This also occurs to the extent that we are legally obliged to do so, for example due to official or court orders, and for the exercise of our rights and claims as well as for legal defense.
F. Disclosure of personal data to third parties
When disclosing your personal data, we always ensure the highest possible level of security. Therefore, your data will only be passed on to service providers that have been carefully selected in advance and are contractually bound. In addition, we will only forward your data to locations within the European Economic Area that are therefore subject to strict EU data protection laws or that are obliged to maintain an appropriate level of protection.
a) Disclosure to service providers in accordance with Art. 6 (1) lit. b and f DS-GVO
Our website is hosted by wix.com and is subject to the provisions of the EU-DSGVO.
b) In contrast to order processing, we transfer data to third parties in the following cases
for use on their own responsibility for the execution of the contract:
When goods are delivered to logistics companies and to the postal service provider specified when the order is placed, if applicable.
When payment is made, we do not collect or store any payment transaction information such as credit card numbers or bank details. You provide this information directly to the respective payment service provider only.
c) Disclosure to other third parties in accordance with Art. 6 (1) c and f GDPR
Finally, we will pass on your data to third parties or government agencies within the framework of the existing data protection laws if we are legally obliged to do so, for example, due to an official or court order, or if we are entitled to do so, for example, because this is necessary for the prosecution of criminal offenses or for the exercise and enforcement of our rights and claims.
G. Your rights
Of course, you have rights with regard to the collection of your data, which we will explain to you here. If you would like to take advantage of any of the following rights free of charge, simply send us a message. You can use the following contact details without incurring any costs other than the transmission costs at the basic rate:
By email: shop@pantero-nero.de
By post: Alexandra Stahn, Neubruchstr. 18 F in 85774 Unterföhring, Germany
For your own protection, we reserve the right to obtain further information that is necessary to confirm your identity in the event of an inquiry, and to refuse to process the request if identification is not possible.
a) Right to information
You have the right to request information from us about the personal data stored about you.
b) Right to rectification
You have the right to request immediate rectification and/or completion of the personal data concerning you.
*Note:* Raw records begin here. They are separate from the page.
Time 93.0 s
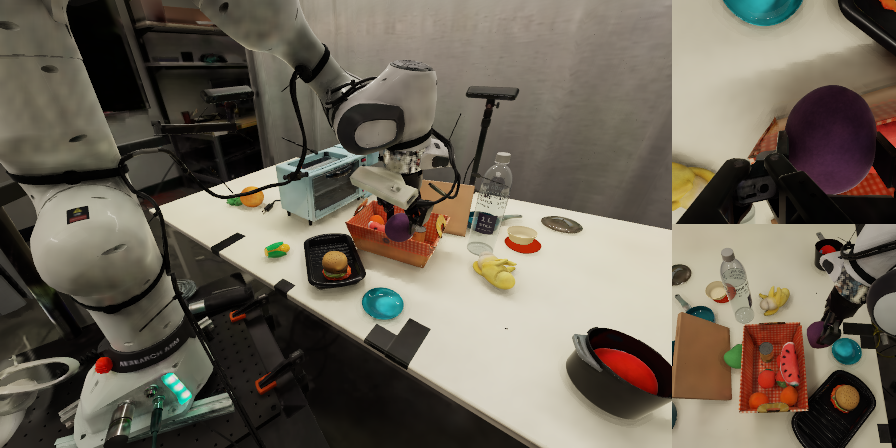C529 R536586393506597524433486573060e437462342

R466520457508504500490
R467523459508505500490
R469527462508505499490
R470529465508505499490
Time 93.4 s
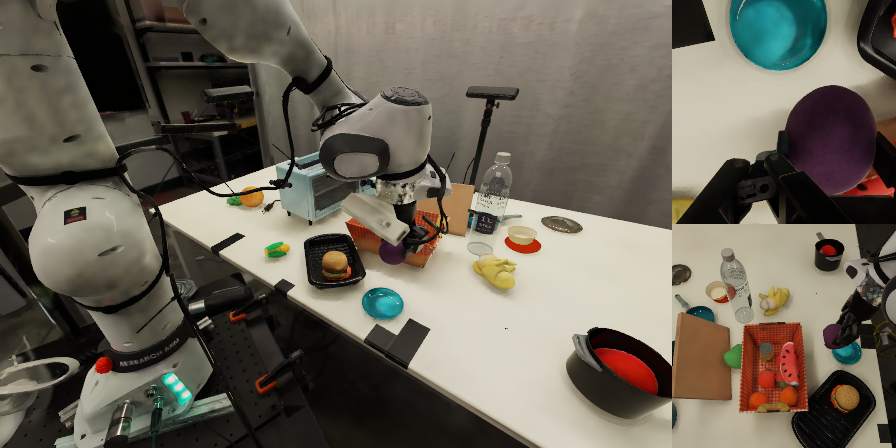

c) Right to restriction of processing
You have the right to request the restriction of the processing of your personal data if you dispute the accuracy of the data, if the processing is unlawful but you oppose the erasure of the personal data and we no longer need the data, but you require it for the establishment, exercise or defense of legal claims, or if you have objected to the processing.
d) Right to erasure
You have the right to request the deletion of your personal data stored by us, unless the exercise of the right to freedom of expression and information, the processing for the fulfillment of a legal obligation, for reasons of public interest or for the assertion, exercise or defense of legal claims is required.
e) Right to information
If you have asserted the right to rectification, erasure or restriction of processing, we will communicate any rectification or erasure of personal data or restriction of processing to each recipient to whom the personal data concerning you have been disclosed, unless this proves impossible or involves disproportionate effort.
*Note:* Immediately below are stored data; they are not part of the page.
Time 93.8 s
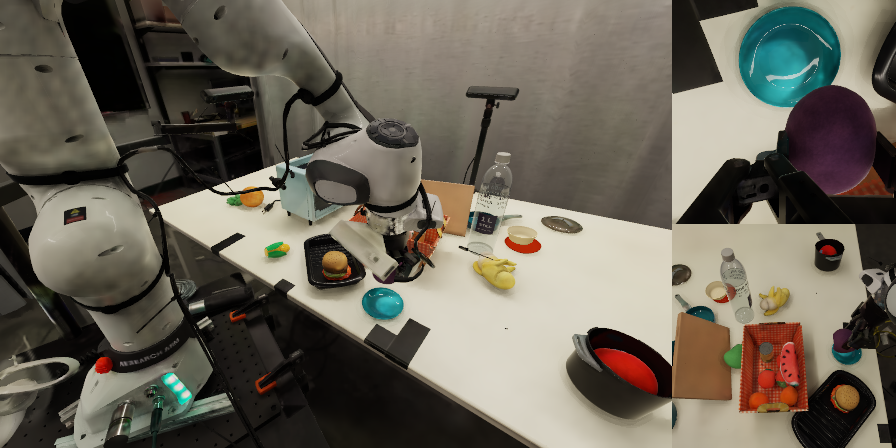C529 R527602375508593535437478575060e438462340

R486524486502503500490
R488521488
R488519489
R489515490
f) Right to data portability
You have the right to have the personal data that you have provided to us delivered to yourself or to a third party in a structured, commonly used and machine-readable format. If you require the direct transfer of data to another controller, this will be done only if it is technically feasible.
g) Right to object
If your personal data are processed on the basis of legitimate interests in accordance with Article 6 (1) (f) of the GDPR, you have the right to object to the processing at any time in accordance with Article 21 of the GDPR.
h) Right to revoke consent
You have the right to revoke your consent to the collection of data at any time with effect for the future. The data collected up to the legal validity of the revocation remains unaffected.
i) Right to complain to a regulatory authority
If the processing of your personal data violates data protection law or if your data protection rights have been violated in any other way, you can complain to the regulatory authority.
Data that we are required to store due to legal, statutory or contractual retention requirements will be blocked instead of deleted to prevent it from being used for other purposes.
H. Links to other companies' websites
Our website contains links to other companies' websites (e.g. Paypal). We are not responsible for the data protection precautions on external websites that you can access via these links. Please inform yourself about the data protection of these external websites.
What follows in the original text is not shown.